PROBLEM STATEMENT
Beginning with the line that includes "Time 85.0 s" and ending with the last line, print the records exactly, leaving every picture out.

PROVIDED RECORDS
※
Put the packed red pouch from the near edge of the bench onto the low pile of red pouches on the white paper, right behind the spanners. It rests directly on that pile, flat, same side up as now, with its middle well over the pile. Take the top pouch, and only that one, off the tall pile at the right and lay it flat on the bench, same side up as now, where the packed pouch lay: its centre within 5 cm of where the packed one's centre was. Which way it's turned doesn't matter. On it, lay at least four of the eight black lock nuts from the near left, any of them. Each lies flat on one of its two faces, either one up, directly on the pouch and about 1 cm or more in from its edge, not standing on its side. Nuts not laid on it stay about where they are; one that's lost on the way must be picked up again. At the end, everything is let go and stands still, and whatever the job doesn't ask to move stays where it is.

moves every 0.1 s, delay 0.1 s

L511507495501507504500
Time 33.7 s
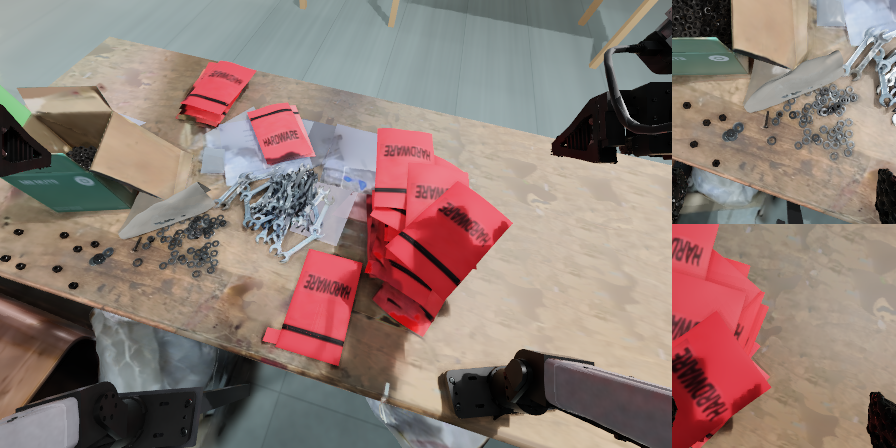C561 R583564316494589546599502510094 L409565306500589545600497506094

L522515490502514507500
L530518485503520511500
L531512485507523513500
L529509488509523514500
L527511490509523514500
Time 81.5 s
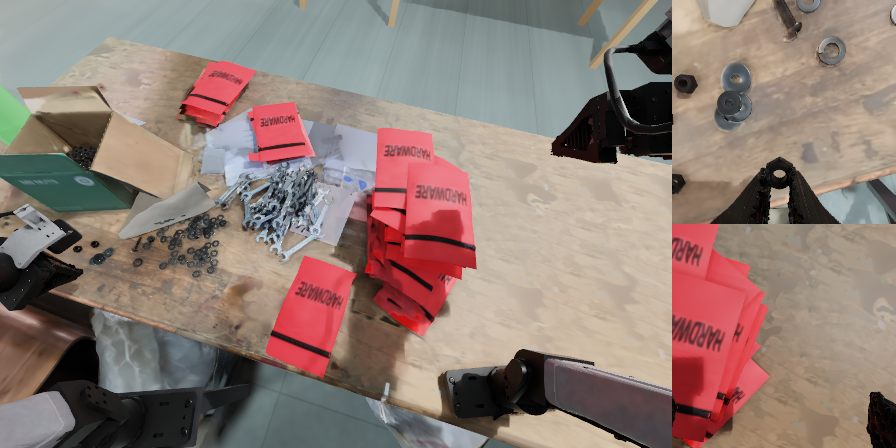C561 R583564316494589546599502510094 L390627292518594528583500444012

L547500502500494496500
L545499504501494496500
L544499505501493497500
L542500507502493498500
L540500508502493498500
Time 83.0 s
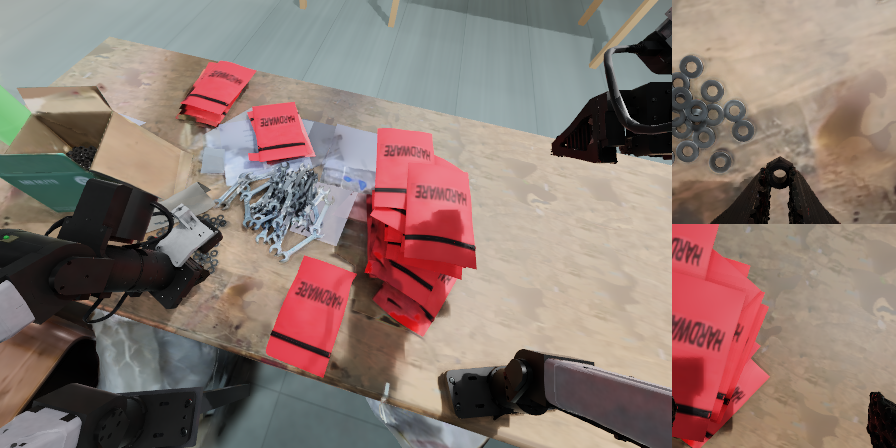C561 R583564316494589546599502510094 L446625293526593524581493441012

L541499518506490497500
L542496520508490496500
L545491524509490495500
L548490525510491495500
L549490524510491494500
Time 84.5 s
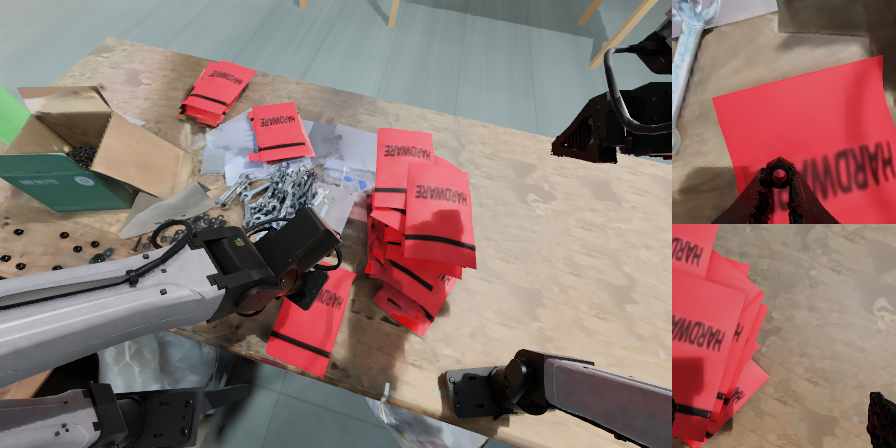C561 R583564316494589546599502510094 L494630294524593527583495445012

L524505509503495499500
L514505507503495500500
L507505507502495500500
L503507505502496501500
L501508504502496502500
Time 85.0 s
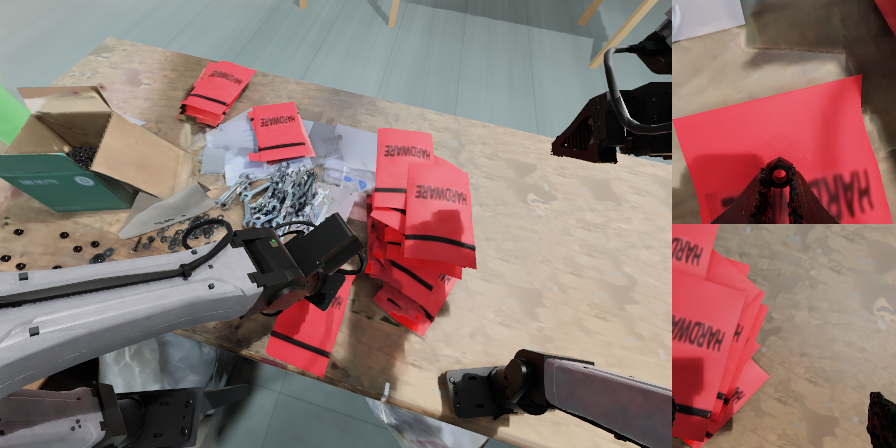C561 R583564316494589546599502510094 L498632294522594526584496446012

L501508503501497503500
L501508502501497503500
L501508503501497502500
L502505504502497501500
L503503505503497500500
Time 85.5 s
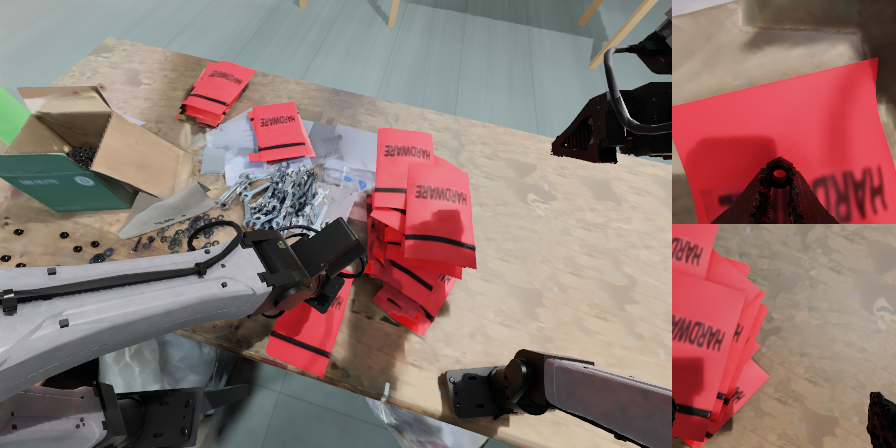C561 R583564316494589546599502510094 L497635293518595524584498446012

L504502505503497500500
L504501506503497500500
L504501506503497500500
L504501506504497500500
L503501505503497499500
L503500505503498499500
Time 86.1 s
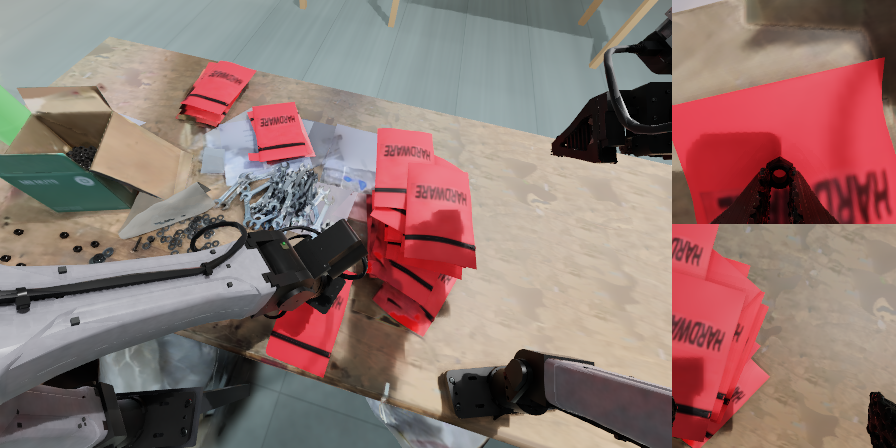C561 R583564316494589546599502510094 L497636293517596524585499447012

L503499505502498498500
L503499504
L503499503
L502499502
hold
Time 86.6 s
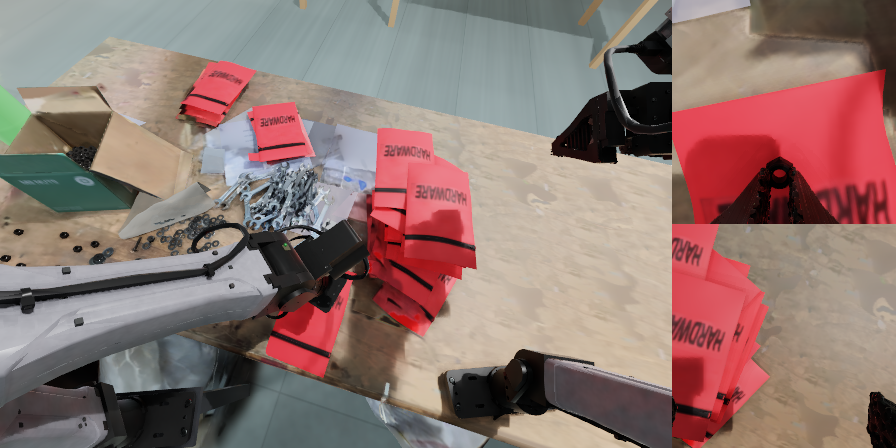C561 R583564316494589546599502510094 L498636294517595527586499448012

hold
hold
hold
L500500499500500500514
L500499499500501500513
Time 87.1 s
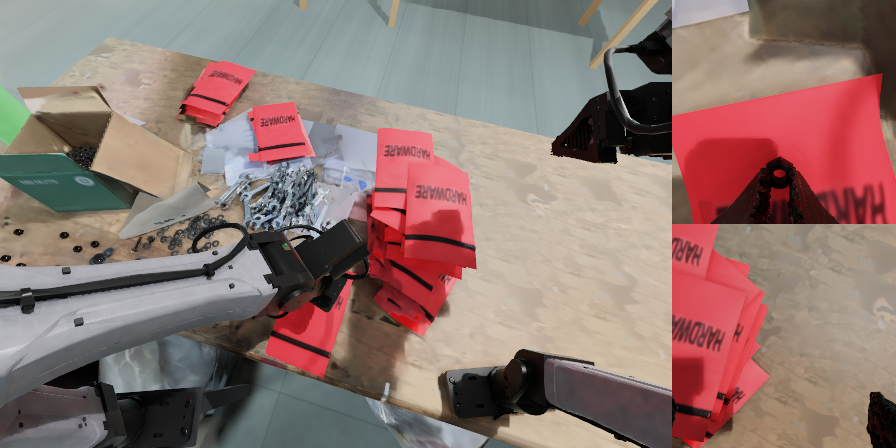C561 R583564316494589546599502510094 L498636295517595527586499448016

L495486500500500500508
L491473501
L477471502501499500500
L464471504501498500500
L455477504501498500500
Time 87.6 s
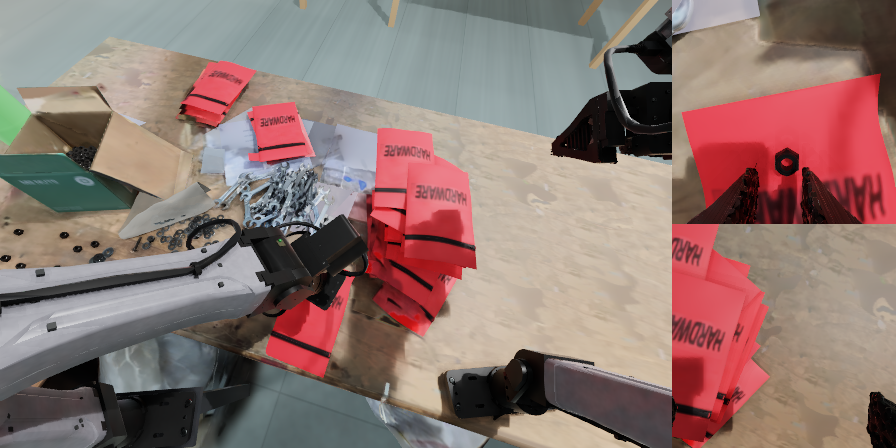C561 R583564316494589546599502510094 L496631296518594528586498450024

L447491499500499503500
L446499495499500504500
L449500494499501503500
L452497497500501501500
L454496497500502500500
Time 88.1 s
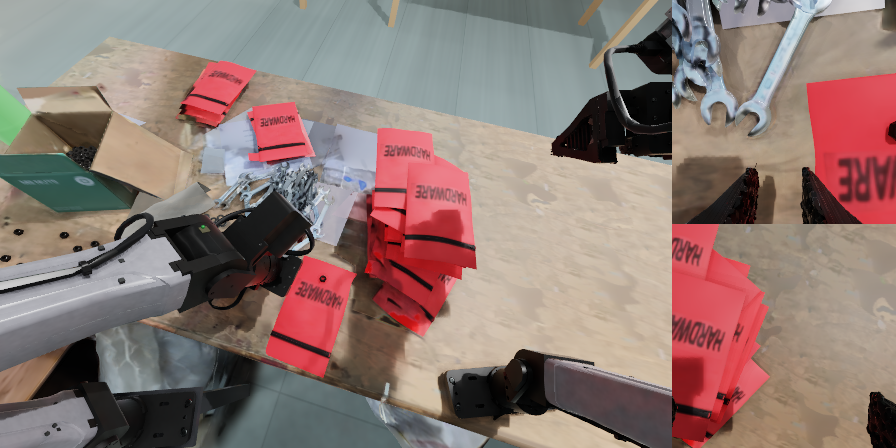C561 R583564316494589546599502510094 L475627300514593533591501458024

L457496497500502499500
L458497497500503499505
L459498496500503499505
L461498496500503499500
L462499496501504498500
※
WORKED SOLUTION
Time 85.0 s
C561 R583564316494589546599502510094 L498632294522594526584496446012

L501508503501497503500
L501508502501497503500
L501508503501497502500
L502505504502497501500
L503503505503497500500
Time 85.5 s
C561 R583564316494589546599502510094 L497635293518595524584498446012

L504502505503497500500
L504501506503497500500
L504501506503497500500
L504501506504497500500
L503501505503497499500
L503500505503498499500
Time 86.1 s
C561 R583564316494589546599502510094 L497636293517596524585499447012

L503499505502498498500
L503499504
L503499503
L502499502
hold
Time 86.6 s
C561 R583564316494589546599502510094 L498636294517595527586499448012

hold
hold
hold
L500500499500500500514
L500499499500501500513
Time 87.1 s
C561 R583564316494589546599502510094 L498636295517595527586499448016

L495486500500500500508
L491473501
L477471502501499500500
L464471504501498500500
L455477504501498500500
Time 87.6 s
C561 R583564316494589546599502510094 L496631296518594528586498450024

L447491499500499503500
L446499495499500504500
L449500494499501503500
L452497497500501501500
L454496497500502500500
Time 88.1 s
C561 R583564316494589546599502510094 L475627300514593533591501458024

L457496497500502499500
L458497497500503499505
L459498496500503499505
L461498496500503499500
L462499496501504498500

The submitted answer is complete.